Smart Pots

[onegreenday]

if only they could be square...

make your own with weed-block fabric to any shape you have a container for (think milk crate) and voila.

 

[mad librettist]

make your own with weed-block fabric to any shape you have a container for (think milk crate) and voila.

that is simple and pure genius. Thanks!

 

[justiceman]

Hey there,



That won't help drainage, it's a myth. But what it does do is raise the perched water table and increase the % of unavailable water (that which the plant can't use), and increase the water-filled porosity verses air porosity (when smaller media parlites wedge between the hydroton thus lowering the pore space.

It's best to use the same media in container only, no so-called drainage layer.

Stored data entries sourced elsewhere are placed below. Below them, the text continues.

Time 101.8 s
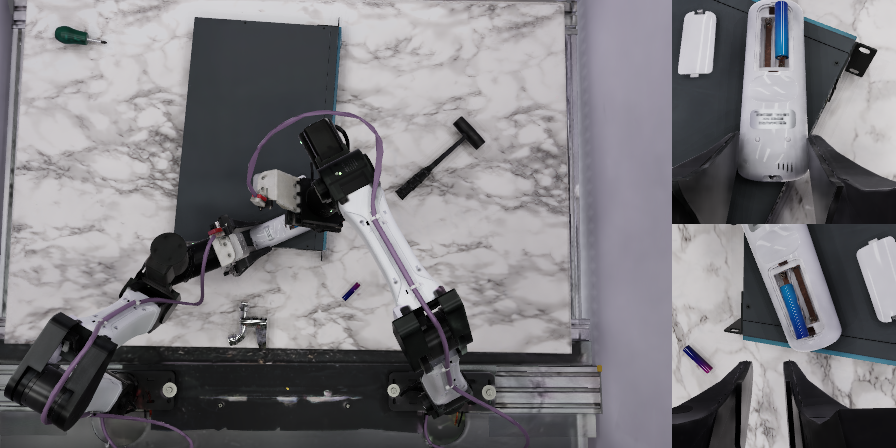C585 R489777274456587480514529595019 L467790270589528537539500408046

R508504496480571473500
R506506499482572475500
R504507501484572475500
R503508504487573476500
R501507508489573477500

To increase drainage grow in a taller container, the height is a controlling factor of water held and drainage of water, more water drains from a taller containers due to a greater % of air porosity.



HTH

So drainage layers are a myth? how so? I always thought they helped but then again, I checked my root ball after harvest and the 2 inch perlite layer at the bottom of the pot was very wet compared to the soil.

 

[chef]

I'm going to try 1" of perlite/charcoal in the bottom. It can't hurt?

 

[generalgrievous]

Man these pots seem like an awesome idea. I have done a bit of research. No to mention the good info in this thread. I haven't gone through that much of it yet though. I was wondering if it is advised to transplant from a smaller smart pot to a bigger one? i am assuming NO because the roots would rip as they are attached to the pot. I am assuming it would be better to start small plants in small plastic pots and make there final container a smart pot?

I am going to do coco next run and I am considering using smart pots with it.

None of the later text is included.